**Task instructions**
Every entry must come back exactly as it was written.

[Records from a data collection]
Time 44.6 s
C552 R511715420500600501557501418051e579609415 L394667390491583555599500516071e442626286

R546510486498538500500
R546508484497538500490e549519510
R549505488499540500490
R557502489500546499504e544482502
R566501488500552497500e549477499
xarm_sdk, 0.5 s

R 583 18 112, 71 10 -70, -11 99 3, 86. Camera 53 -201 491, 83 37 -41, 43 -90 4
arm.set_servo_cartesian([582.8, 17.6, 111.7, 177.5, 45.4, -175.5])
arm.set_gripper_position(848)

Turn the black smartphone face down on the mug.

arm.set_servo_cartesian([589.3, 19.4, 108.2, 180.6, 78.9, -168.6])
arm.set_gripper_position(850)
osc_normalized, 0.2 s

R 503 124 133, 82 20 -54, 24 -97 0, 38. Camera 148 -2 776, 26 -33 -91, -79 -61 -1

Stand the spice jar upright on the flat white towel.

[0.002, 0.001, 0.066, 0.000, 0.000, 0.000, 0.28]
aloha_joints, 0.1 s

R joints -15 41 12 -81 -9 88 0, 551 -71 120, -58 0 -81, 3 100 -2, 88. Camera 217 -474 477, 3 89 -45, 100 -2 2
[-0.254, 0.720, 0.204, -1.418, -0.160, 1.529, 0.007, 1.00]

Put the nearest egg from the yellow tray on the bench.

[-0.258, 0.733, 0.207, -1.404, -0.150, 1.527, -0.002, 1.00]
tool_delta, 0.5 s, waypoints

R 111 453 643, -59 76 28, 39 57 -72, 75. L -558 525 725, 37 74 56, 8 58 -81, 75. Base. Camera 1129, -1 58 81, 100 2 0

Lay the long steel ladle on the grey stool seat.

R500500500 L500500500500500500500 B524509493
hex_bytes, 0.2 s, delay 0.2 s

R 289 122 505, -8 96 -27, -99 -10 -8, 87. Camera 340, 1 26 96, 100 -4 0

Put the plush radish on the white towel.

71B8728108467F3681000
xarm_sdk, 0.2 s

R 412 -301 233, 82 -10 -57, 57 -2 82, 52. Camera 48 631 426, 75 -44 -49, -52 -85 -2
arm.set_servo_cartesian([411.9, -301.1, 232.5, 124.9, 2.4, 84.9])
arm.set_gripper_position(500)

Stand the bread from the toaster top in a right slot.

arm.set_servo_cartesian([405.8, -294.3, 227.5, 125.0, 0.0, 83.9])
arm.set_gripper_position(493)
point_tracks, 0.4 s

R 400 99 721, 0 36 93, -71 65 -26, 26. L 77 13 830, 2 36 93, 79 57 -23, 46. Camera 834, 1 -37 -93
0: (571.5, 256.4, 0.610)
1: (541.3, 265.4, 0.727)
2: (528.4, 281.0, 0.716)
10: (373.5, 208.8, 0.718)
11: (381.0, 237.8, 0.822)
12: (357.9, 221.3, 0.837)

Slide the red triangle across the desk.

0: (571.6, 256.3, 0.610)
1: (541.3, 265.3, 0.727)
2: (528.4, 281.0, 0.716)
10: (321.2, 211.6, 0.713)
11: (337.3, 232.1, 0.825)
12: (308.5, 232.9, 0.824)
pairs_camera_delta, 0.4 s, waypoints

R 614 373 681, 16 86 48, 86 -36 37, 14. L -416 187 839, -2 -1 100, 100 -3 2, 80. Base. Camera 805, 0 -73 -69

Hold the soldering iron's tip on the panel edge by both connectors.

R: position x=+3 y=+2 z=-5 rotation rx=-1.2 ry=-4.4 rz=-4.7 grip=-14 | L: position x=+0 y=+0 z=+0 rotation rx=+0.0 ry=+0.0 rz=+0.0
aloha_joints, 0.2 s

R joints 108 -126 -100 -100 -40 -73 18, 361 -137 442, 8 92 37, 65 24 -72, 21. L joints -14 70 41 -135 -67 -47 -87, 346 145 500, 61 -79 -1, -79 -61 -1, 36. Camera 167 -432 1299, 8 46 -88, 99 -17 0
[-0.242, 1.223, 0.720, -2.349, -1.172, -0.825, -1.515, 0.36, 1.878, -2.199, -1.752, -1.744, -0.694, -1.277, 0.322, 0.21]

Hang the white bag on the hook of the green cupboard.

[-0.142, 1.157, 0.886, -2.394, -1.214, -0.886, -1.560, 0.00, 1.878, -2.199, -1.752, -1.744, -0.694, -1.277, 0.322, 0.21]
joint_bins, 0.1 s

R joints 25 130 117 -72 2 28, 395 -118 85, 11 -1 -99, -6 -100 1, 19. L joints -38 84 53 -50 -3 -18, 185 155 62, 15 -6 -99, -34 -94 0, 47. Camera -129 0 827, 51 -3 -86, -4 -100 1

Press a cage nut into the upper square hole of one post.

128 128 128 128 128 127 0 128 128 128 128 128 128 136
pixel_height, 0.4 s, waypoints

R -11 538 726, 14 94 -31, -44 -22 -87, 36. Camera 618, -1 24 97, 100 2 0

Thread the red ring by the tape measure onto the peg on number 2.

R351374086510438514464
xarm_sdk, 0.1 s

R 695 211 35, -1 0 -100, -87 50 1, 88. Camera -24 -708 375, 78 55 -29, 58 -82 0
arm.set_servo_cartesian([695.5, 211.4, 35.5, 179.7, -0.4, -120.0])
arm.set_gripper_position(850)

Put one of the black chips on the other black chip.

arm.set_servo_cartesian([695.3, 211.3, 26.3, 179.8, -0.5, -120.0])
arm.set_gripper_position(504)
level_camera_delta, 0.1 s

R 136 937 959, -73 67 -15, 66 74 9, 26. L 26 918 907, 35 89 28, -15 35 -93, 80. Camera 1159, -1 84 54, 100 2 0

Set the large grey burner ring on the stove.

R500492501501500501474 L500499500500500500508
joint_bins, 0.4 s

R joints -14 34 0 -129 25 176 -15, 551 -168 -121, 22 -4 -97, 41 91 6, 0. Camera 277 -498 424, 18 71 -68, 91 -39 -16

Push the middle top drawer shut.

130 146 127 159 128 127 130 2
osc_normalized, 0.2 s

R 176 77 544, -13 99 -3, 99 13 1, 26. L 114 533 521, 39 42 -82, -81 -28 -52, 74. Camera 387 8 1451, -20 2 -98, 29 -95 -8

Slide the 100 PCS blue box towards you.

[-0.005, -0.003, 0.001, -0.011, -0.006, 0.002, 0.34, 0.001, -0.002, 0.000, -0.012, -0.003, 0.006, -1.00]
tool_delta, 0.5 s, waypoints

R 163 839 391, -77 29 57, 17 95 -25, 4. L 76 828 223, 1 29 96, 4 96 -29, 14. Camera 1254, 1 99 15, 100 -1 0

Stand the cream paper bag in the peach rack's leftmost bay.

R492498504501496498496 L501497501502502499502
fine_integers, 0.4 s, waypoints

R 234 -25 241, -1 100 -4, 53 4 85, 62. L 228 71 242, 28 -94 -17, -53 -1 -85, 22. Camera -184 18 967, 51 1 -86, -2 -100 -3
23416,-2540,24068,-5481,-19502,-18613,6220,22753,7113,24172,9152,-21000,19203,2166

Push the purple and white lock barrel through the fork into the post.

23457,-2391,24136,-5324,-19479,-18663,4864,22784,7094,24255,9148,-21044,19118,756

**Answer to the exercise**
Time 44.6 s
C552 R511715420500600501557501418051e579609415 L394667390491583555599500516071e442626286

R546510486498538500500
R546508484497538500490e549519510
R549505488499540500490
R557502489500546499504e544482502
R566501488500552497500e549477499
xarm_sdk, 0.5 s

R 583 18 112, 71 10 -70, -11 99 3, 86. Camera 53 -201 491, 83 37 -41, 43 -90 4
arm.set_servo_cartesian([582.8, 17.6, 111.7, 177.5, 45.4, -175.5])
arm.set_gripper_position(848)

Turn the black smartphone face down on the mug.

arm.set_servo_cartesian([589.3, 19.4, 108.2, 180.6, 78.9, -168.6])
arm.set_gripper_position(850)
osc_normalized, 0.2 s

R 503 124 133, 82 20 -54, 24 -97 0, 38. Camera 148 -2 776, 26 -33 -91, -79 -61 -1

Stand the spice jar upright on the flat white towel.

[0.002, 0.001, 0.066, 0.000, 0.000, 0.000, 0.28]
aloha_joints, 0.1 s

R joints -15 41 12 -81 -9 88 0, 551 -71 120, -58 0 -81, 3 100 -2, 88. Camera 217 -474 477, 3 89 -45, 100 -2 2
[-0.254, 0.720, 0.204, -1.418, -0.160, 1.529, 0.007, 1.00]

Put the nearest egg from the yellow tray on the bench.

[-0.258, 0.733, 0.207, -1.404, -0.150, 1.527, -0.002, 1.00]
tool_delta, 0.5 s, waypoints

R 111 453 643, -59 76 28, 39 57 -72, 75. L -558 525 725, 37 74 56, 8 58 -81, 75. Base. Camera 1129, -1 58 81, 100 2 0

Lay the long steel ladle on the grey stool seat.

R500500500 L500500500500500500500 B524509493
hex_bytes, 0.2 s, delay 0.2 s

R 289 122 505, -8 96 -27, -99 -10 -8, 87. Camera 340, 1 26 96, 100 -4 0

Put the plush radish on the white towel.

71B8728108467F3681000
xarm_sdk, 0.2 s

R 412 -301 233, 82 -10 -57, 57 -2 82, 52. Camera 48 631 426, 75 -44 -49, -52 -85 -2
arm.set_servo_cartesian([411.9, -301.1, 232.5, 124.9, 2.4, 84.9])
arm.set_gripper_position(500)

Stand the bread from the toaster top in a right slot.

arm.set_servo_cartesian([405.8, -294.3, 227.5, 125.0, 0.0, 83.9])
arm.set_gripper_position(493)
point_tracks, 0.4 s

R 400 99 721, 0 36 93, -71 65 -26, 26. L 77 13 830, 2 36 93, 79 57 -23, 46. Camera 834, 1 -37 -93
0: (571.5, 256.4, 0.610)
1: (541.3, 265.4, 0.727)
2: (528.4, 281.0, 0.716)
10: (373.5, 208.8, 0.718)
11: (381.0, 237.8, 0.822)
12: (357.9, 221.3, 0.837)

Slide the red triangle across the desk.

0: (571.6, 256.3, 0.610)
1: (541.3, 265.3, 0.727)
2: (528.4, 281.0, 0.716)
10: (321.2, 211.6, 0.713)
11: (337.3, 232.1, 0.825)
12: (308.5, 232.9, 0.824)
pairs_camera_delta, 0.4 s, waypoints

R 614 373 681, 16 86 48, 86 -36 37, 14. L -416 187 839, -2 -1 100, 100 -3 2, 80. Base. Camera 805, 0 -73 -69

Hold the soldering iron's tip on the panel edge by both connectors.

R: position x=+3 y=+2 z=-5 rotation rx=-1.2 ry=-4.4 rz=-4.7 grip=-14 | L: position x=+0 y=+0 z=+0 rotation rx=+0.0 ry=+0.0 rz=+0.0
aloha_joints, 0.2 s

R joints 108 -126 -100 -100 -40 -73 18, 361 -137 442, 8 92 37, 65 24 -72, 21. L joints -14 70 41 -135 -67 -47 -87, 346 145 500, 61 -79 -1, -79 -61 -1, 36. Camera 167 -432 1299, 8 46 -88, 99 -17 0
[-0.242, 1.223, 0.720, -2.349, -1.172, -0.825, -1.515, 0.36, 1.878, -2.199, -1.752, -1.744, -0.694, -1.277, 0.322, 0.21]

Hang the white bag on the hook of the green cupboard.

[-0.142, 1.157, 0.886, -2.394, -1.214, -0.886, -1.560, 0.00, 1.878, -2.199, -1.752, -1.744, -0.694, -1.277, 0.322, 0.21]
joint_bins, 0.1 s

R joints 25 130 117 -72 2 28, 395 -118 85, 11 -1 -99, -6 -100 1, 19. L joints -38 84 53 -50 -3 -18, 185 155 62, 15 -6 -99, -34 -94 0, 47. Camera -129 0 827, 51 -3 -86, -4 -100 1

Press a cage nut into the upper square hole of one post.

128 128 128 128 128 127 0 128 128 128 128 128 128 136
pixel_height, 0.4 s, waypoints

R -11 538 726, 14 94 -31, -44 -22 -87, 36. Camera 618, -1 24 97, 100 2 0

Thread the red ring by the tape measure onto the peg on number 2.

R351374086510438514464
xarm_sdk, 0.1 s

R 695 211 35, -1 0 -100, -87 50 1, 88. Camera -24 -708 375, 78 55 -29, 58 -82 0
arm.set_servo_cartesian([695.5, 211.4, 35.5, 179.7, -0.4, -120.0])
arm.set_gripper_position(850)

Put one of the black chips on the other black chip.

arm.set_servo_cartesian([695.3, 211.3, 26.3, 179.8, -0.5, -120.0])
arm.set_gripper_position(504)
level_camera_delta, 0.1 s

R 136 937 959, -73 67 -15, 66 74 9, 26. L 26 918 907, 35 89 28, -15 35 -93, 80. Camera 1159, -1 84 54, 100 2 0

Set the large grey burner ring on the stove.

R500492501501500501474 L500499500500500500508
joint_bins, 0.4 s

R joints -14 34 0 -129 25 176 -15, 551 -168 -121, 22 -4 -97, 41 91 6, 0. Camera 277 -498 424, 18 71 -68, 91 -39 -16

Push the middle top drawer shut.

130 146 127 159 128 127 130 2
osc_normalized, 0.2 s

R 176 77 544, -13 99 -3, 99 13 1, 26. L 114 533 521, 39 42 -82, -81 -28 -52, 74. Camera 387 8 1451, -20 2 -98, 29 -95 -8

Slide the 100 PCS blue box towards you.

[-0.005, -0.003, 0.001, -0.011, -0.006, 0.002, 0.34, 0.001, -0.002, 0.000, -0.012, -0.003, 0.006, -1.00]
tool_delta, 0.5 s, waypoints

R 163 839 391, -77 29 57, 17 95 -25, 4. L 76 828 223, 1 29 96, 4 96 -29, 14. Camera 1254, 1 99 15, 100 -1 0

Stand the cream paper bag in the peach rack's leftmost bay.

R492498504501496498496 L501497501502502499502
fine_integers, 0.4 s, waypoints

R 234 -25 241, -1 100 -4, 53 4 85, 62. L 228 71 242, 28 -94 -17, -53 -1 -85, 22. Camera -184 18 967, 51 1 -86, -2 -100 -3
23416,-2540,24068,-5481,-19502,-18613,6220,22753,7113,24172,9152,-21000,19203,2166

Push the purple and white lock barrel through the fork into the post.

23457,-2391,24136,-5324,-19479,-18663,4864,22784,7094,24255,9148,-21044,19118,756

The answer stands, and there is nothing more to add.